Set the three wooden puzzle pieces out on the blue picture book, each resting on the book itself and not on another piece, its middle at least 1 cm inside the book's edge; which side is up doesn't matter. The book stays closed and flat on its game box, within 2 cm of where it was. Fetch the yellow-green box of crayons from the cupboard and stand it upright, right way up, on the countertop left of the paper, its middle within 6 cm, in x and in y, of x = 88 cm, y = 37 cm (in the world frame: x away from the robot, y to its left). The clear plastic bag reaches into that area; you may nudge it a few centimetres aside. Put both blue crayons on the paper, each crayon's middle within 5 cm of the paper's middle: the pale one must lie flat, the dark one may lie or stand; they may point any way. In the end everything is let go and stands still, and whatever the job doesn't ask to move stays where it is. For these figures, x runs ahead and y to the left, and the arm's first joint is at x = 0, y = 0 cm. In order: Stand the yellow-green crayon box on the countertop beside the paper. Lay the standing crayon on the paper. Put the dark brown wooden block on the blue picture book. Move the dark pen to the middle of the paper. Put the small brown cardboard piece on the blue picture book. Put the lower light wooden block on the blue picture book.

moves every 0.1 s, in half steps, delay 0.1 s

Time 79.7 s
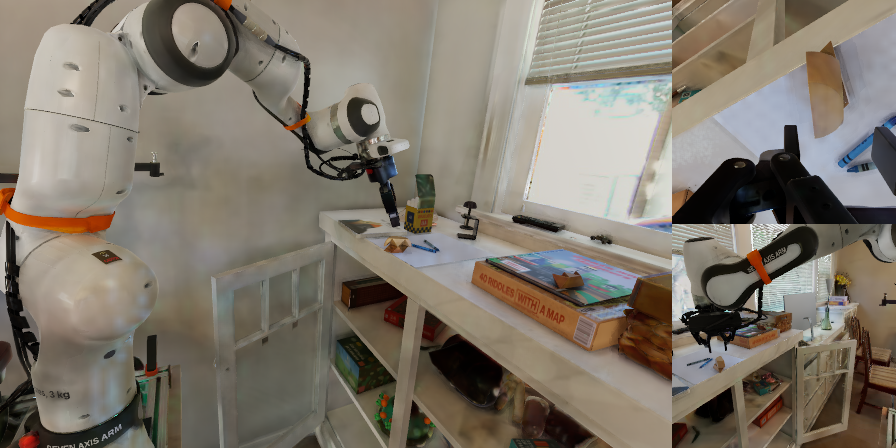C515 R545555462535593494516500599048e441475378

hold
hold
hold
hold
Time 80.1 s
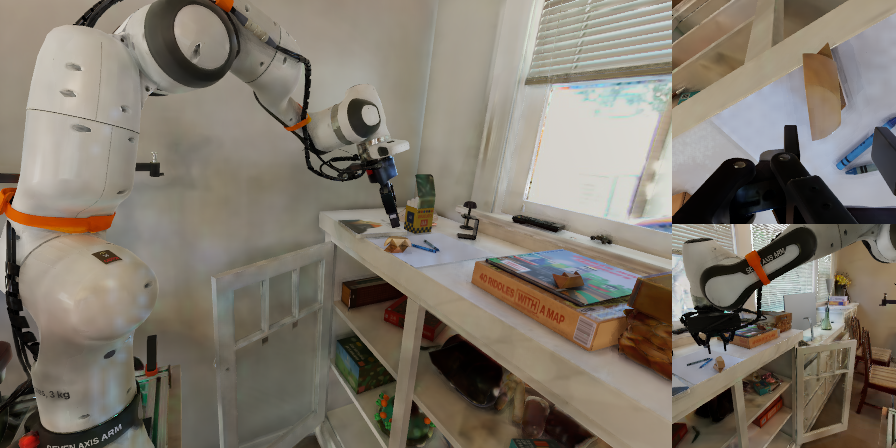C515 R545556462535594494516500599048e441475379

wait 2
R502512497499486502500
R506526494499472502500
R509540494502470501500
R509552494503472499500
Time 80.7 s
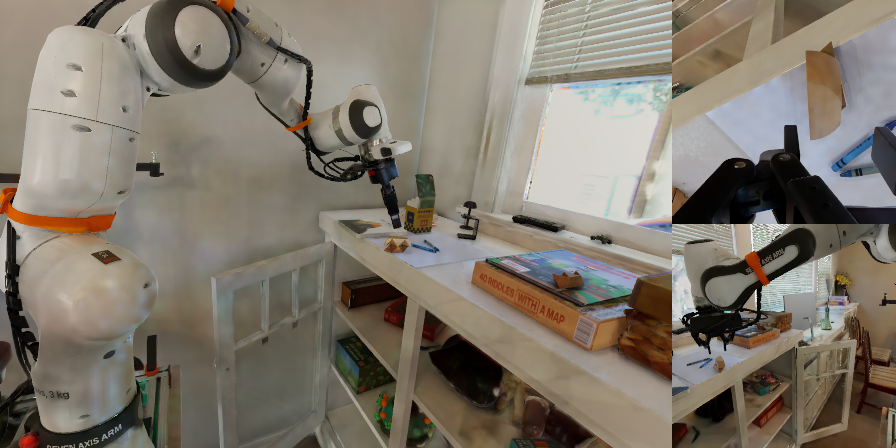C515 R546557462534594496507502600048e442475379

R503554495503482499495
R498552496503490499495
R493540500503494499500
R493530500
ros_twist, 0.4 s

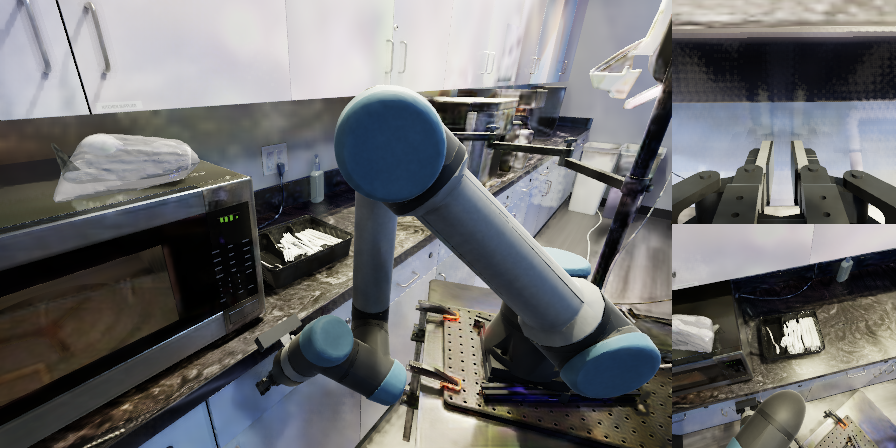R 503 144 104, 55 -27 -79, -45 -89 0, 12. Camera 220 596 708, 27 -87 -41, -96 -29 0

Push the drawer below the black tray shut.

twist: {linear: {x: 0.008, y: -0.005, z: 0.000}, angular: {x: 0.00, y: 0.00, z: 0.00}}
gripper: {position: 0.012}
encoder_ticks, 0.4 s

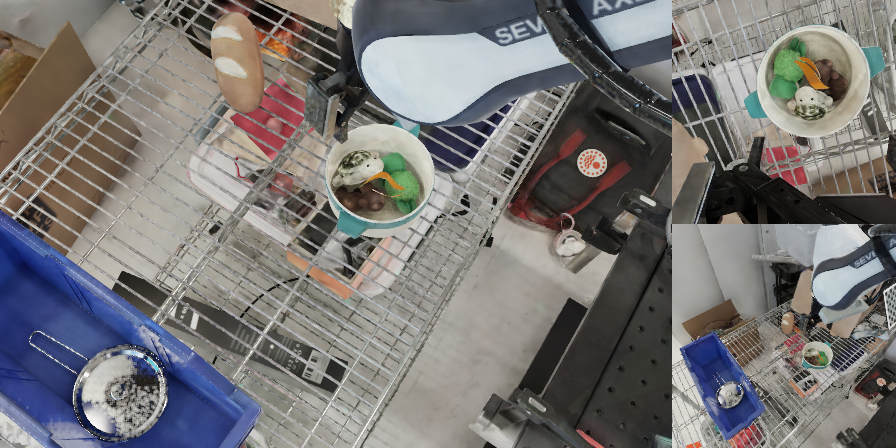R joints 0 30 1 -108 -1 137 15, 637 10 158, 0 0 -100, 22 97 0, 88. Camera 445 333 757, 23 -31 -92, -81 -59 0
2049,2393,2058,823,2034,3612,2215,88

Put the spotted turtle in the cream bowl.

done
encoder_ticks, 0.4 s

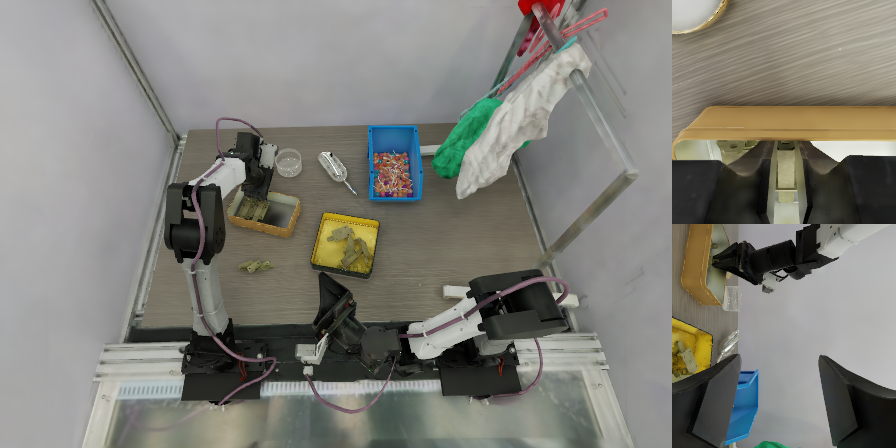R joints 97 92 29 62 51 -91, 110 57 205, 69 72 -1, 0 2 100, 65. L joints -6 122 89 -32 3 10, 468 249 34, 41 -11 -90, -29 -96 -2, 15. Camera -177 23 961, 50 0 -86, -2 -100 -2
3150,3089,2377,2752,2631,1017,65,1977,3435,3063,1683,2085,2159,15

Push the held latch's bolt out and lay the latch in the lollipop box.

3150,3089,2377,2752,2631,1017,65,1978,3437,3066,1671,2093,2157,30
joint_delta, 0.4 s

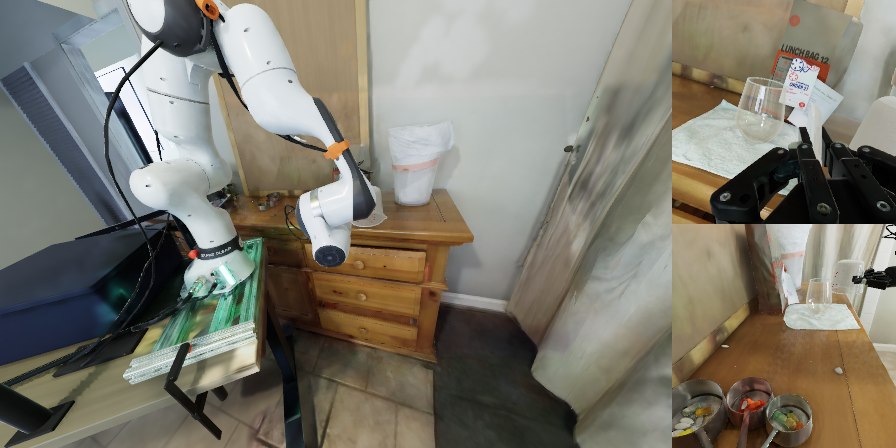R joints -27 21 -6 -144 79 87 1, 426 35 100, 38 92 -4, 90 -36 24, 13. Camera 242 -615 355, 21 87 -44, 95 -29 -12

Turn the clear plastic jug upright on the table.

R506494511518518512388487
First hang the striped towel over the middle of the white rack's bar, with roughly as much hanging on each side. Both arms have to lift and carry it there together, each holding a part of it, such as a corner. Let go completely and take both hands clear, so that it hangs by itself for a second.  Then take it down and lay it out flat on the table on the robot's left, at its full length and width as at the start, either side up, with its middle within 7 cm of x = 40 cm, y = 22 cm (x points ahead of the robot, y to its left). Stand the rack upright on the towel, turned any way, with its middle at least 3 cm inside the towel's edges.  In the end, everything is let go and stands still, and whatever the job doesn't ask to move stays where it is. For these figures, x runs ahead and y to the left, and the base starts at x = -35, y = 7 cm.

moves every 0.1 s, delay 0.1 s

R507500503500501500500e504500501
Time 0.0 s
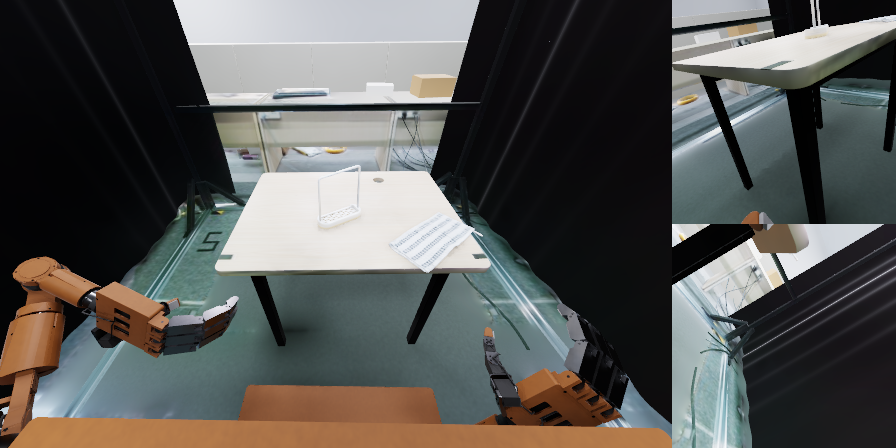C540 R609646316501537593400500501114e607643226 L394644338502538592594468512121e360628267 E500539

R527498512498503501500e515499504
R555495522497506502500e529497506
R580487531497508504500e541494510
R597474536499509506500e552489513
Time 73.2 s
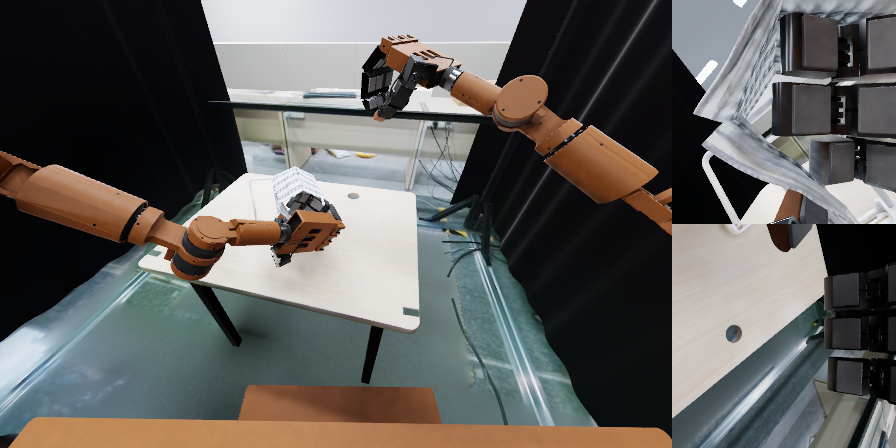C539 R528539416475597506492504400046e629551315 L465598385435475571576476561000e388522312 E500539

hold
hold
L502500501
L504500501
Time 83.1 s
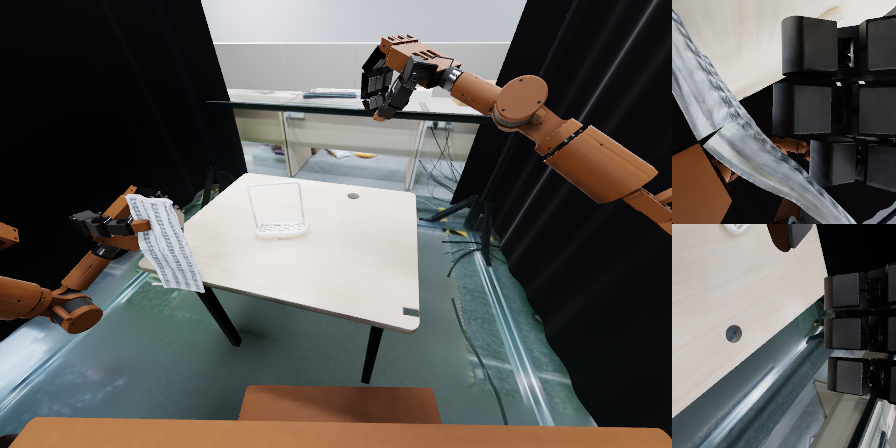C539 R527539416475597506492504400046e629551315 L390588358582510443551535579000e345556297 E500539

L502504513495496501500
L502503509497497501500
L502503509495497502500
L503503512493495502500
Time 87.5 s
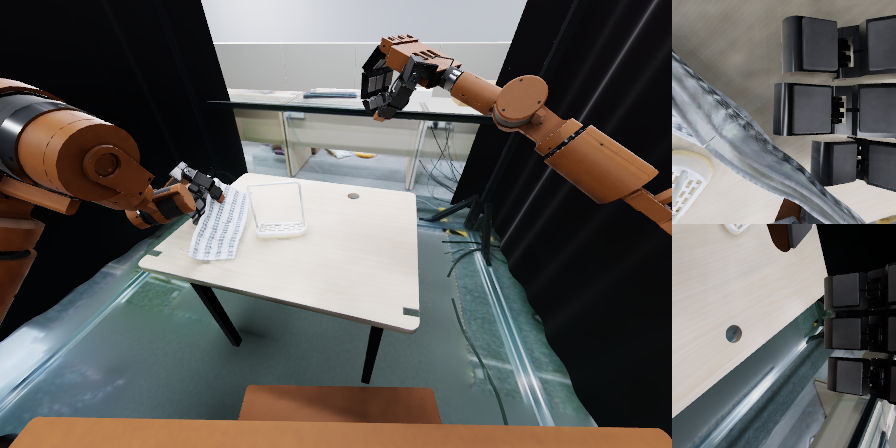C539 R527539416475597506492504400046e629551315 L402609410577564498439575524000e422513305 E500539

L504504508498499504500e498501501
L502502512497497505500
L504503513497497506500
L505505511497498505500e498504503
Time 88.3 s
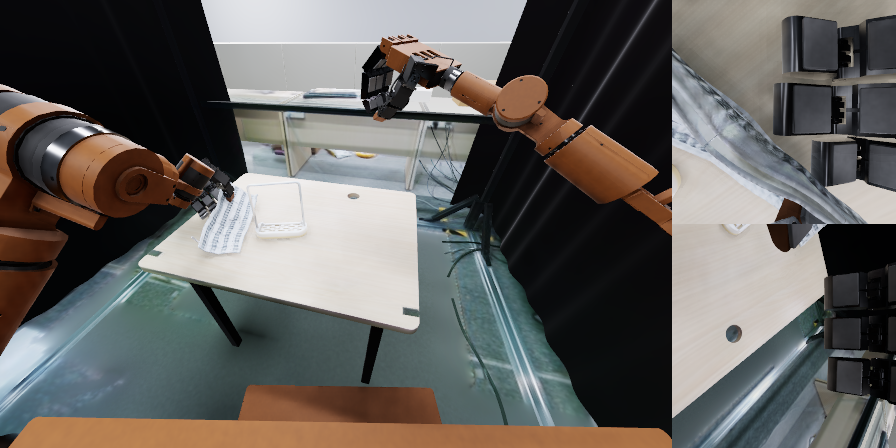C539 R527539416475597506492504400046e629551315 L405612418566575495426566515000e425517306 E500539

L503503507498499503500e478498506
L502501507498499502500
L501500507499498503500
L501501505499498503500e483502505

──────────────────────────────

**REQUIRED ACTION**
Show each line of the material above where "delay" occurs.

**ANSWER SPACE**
moves every 0.1 s, in half steps, delay 0.1 s
moves every 0.1 s, delay 0.1 s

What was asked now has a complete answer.